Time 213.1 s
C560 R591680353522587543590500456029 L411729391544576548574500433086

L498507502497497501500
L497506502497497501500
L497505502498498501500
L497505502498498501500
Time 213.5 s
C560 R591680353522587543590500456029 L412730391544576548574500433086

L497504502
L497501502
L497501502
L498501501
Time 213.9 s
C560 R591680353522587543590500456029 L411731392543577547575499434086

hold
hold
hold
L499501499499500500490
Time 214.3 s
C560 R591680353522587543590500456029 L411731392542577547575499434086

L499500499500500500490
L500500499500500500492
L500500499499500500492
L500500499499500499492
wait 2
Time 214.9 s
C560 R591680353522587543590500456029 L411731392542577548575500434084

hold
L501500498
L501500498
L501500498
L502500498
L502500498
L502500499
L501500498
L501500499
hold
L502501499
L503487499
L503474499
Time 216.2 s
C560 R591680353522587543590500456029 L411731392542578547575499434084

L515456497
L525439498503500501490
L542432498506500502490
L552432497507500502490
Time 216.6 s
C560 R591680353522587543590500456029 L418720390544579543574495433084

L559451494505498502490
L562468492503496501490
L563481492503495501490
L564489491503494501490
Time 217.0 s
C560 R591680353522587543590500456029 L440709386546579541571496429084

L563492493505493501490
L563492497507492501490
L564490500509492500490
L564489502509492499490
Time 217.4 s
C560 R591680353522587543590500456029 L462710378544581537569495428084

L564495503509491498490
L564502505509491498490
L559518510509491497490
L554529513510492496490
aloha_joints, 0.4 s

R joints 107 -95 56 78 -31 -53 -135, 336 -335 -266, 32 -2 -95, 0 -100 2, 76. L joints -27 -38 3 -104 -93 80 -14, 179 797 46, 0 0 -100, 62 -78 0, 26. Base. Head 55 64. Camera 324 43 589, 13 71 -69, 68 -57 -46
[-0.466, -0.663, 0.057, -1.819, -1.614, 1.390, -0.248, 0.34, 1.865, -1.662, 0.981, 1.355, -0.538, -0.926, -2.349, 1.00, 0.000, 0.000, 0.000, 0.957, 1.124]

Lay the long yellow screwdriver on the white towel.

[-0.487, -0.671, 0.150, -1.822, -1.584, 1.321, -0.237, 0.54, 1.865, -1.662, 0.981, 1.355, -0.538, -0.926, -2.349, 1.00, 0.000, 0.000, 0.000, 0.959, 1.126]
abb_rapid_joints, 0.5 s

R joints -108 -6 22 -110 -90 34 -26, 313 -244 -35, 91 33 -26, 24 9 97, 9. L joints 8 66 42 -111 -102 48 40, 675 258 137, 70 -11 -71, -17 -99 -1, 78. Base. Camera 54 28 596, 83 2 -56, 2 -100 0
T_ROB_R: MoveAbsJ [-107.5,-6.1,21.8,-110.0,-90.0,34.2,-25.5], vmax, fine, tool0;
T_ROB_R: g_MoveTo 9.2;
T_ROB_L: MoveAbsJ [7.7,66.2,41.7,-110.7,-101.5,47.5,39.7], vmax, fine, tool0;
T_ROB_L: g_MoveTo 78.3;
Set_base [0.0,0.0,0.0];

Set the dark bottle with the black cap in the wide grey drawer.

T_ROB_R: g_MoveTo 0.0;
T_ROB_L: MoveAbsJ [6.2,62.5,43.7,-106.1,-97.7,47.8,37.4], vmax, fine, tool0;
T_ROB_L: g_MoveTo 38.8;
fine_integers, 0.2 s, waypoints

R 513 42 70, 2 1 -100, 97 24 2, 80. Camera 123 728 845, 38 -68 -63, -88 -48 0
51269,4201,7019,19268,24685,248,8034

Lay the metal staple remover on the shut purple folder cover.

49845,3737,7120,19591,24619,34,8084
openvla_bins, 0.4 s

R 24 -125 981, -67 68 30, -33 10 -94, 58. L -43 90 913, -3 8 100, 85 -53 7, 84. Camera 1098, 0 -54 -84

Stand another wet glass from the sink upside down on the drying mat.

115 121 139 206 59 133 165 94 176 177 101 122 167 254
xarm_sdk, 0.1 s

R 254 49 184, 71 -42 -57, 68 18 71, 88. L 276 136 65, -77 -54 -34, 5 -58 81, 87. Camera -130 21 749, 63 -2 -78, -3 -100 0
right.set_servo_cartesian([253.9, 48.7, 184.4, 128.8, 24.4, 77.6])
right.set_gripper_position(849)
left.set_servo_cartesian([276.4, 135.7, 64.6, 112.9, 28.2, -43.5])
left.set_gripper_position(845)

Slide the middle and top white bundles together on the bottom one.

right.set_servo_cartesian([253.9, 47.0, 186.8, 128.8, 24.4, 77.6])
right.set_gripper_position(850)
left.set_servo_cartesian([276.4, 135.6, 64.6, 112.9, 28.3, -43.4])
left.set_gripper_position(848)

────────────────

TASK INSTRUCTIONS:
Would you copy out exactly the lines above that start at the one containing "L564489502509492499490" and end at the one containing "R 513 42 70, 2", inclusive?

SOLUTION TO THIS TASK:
L564489502509492499490
Time 217.4 s
C560 R591680353522587543590500456029 L462710378544581537569495428084

L564495503509491498490
L564502505509491498490
L559518510509491497490
L554529513510492496490
aloha_joints, 0.4 s

R joints 107 -95 56 78 -31 -53 -135, 336 -335 -266, 32 -2 -95, 0 -100 2, 76. L joints -27 -38 3 -104 -93 80 -14, 179 797 46, 0 0 -100, 62 -78 0, 26. Base. Head 55 64. Camera 324 43 589, 13 71 -69, 68 -57 -46
[-0.466, -0.663, 0.057, -1.819, -1.614, 1.390, -0.248, 0.34, 1.865, -1.662, 0.981, 1.355, -0.538, -0.926, -2.349, 1.00, 0.000, 0.000, 0.000, 0.957, 1.124]

Lay the long yellow screwdriver on the white towel.

[-0.487, -0.671, 0.150, -1.822, -1.584, 1.321, -0.237, 0.54, 1.865, -1.662, 0.981, 1.355, -0.538, -0.926, -2.349, 1.00, 0.000, 0.000, 0.000, 0.959, 1.126]
abb_rapid_joints, 0.5 s

R joints -108 -6 22 -110 -90 34 -26, 313 -244 -35, 91 33 -26, 24 9 97, 9. L joints 8 66 42 -111 -102 48 40, 675 258 137, 70 -11 -71, -17 -99 -1, 78. Base. Camera 54 28 596, 83 2 -56, 2 -100 0
T_ROB_R: MoveAbsJ [-107.5,-6.1,21.8,-110.0,-90.0,34.2,-25.5], vmax, fine, tool0;
T_ROB_R: g_MoveTo 9.2;
T_ROB_L: MoveAbsJ [7.7,66.2,41.7,-110.7,-101.5,47.5,39.7], vmax, fine, tool0;
T_ROB_L: g_MoveTo 78.3;
Set_base [0.0,0.0,0.0];

Set the dark bottle with the black cap in the wide grey drawer.

T_ROB_R: g_MoveTo 0.0;
T_ROB_L: MoveAbsJ [6.2,62.5,43.7,-106.1,-97.7,47.8,37.4], vmax, fine, tool0;
T_ROB_L: g_MoveTo 38.8;
fine_integers, 0.2 s, waypoints

R 513 42 70, 2 1 -100, 97 24 2, 80. Camera 123 728 845, 38 -68 -63, -88 -48 0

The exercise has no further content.